Claudio Widmer
Mit der amtierenden Regierungsrätin Ursula Gut-Winterberger sowie dem Adliswiler Stadtpräsidenten und Kantonsrat Thomas Heiniger steigt die FDP des Kantons Zürich in die kommenden Regierungsratswahlen. Mit ihren Ansichten und Positionen fällt sie kaum aus dem parteipolitischen Rahmen, deshalb wäre alles andere als eine Wiederwahl eine dicke Überraschung Ähnlich konform stellt sich auch der neue Regierungsratskandidat Thomas Heiniger dar. Der amtierende Stadtpräsident von Adliswil und Kantonsrat sieht sportliche Kompetenzen als Schlüssel für die Festigung und Förderung des Standortes Zürich. Die Limmatstadt sei der «Motor der Schweiz» und müsse «stark, fair, ausdauernd und intelligent» sein. Mit dem Adjektiv ausdauernd weist Heiniger auf die Budgetpolitik hin: «Man muss mit den gegebenen Mitteln auskommen», meint der Partner einer Anwaltskanzlei. Konkrete Vorstellungen wo gespart werden kann, hat er allerdings nicht. Sicher ist für ihn hingegen, «dass das Problem nicht mit einer Steuererhöhung gelöst werden soll.»

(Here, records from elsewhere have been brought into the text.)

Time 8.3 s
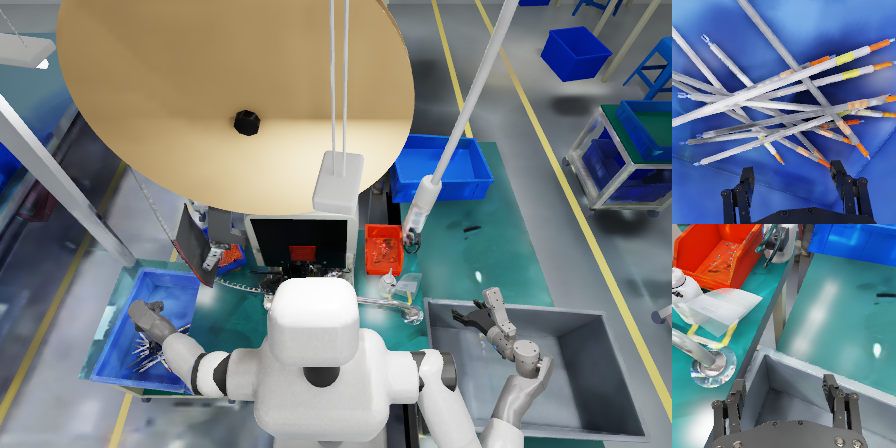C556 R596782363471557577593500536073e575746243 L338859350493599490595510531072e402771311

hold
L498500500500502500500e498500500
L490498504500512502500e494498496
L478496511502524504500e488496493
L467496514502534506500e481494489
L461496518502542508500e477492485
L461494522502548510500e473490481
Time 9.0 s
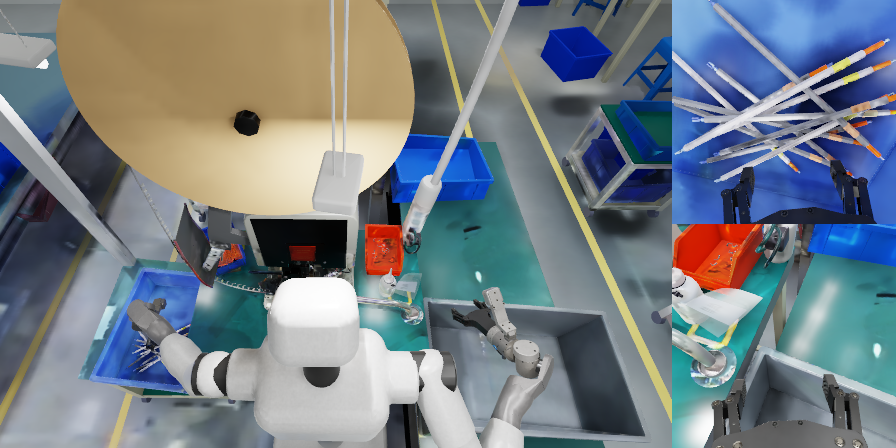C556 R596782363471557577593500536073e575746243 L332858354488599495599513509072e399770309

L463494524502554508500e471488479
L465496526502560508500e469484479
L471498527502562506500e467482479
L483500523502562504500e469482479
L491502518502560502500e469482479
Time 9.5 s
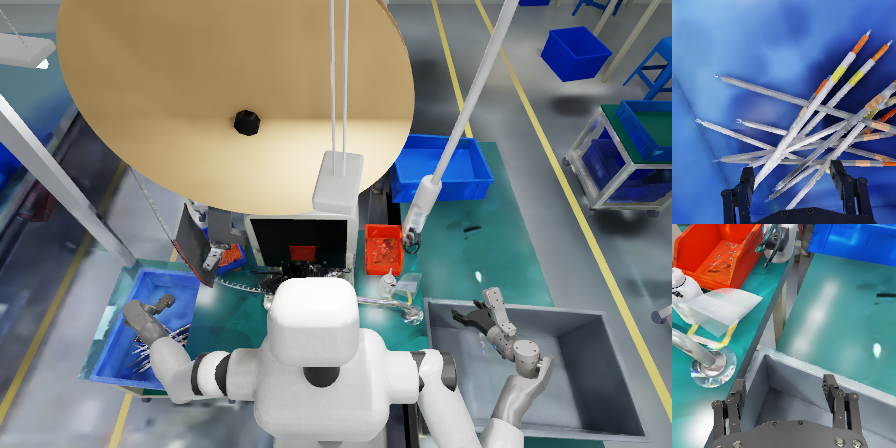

Neben den amtierenden Kantonsrätinnen Susanne Bernasconi-Aeppli, die zum letzten Mal kandidiert, und Regine Sauter, die vor allem das Arbeitskräftepotential der Frauen fördern will, präsentierten die Kreisparteien fünf neue Köpfe für den Kantonsrat. Mit Marco Camin Gemeinderat, Zahntechniker und Bierbrauer ist ein klassischer Kleinunternehmer im Aufgebot, der sich die Kandidatur nicht zuletzt durch seine Leistungen im Gemeinderat verdiente. Seine Hauptanliegen sind kaum überraschend verbesserte Auflagen für KMU. Der Stadtzürcher FDP-Präsident Urs Egger formuliert eine Stärkung des Schweizer Wirtschaftsmotors Zürich als sein Hauptziel, während der 44-jährige Lehrer und Schulleiter Christian Aeschbach vor allem die Bildungsdirektion anprangerte.Mit dem Unternehmer Marc Bourgeois und Junganwalt Thomas G. Albert will die FDP auch jüngere Wähler ansprechen. Bourgeois fand, dass das Arbeitskraftpotential der Frauen nicht ausgenützt werde. Er emfpndet dies als einen «erbärmlichen Zustand».
Der Präsident der Jungfreisinnigen Thomas G. Albert vertrat hingegen vehement die Absicht, neue Kernkraftwerke zu bauen und sprach gar von einer Endlagerung der Brennstäbe im eigenen Kanton eine Position die in dieser Form noch für einige Kontroversen sorgen dürfte.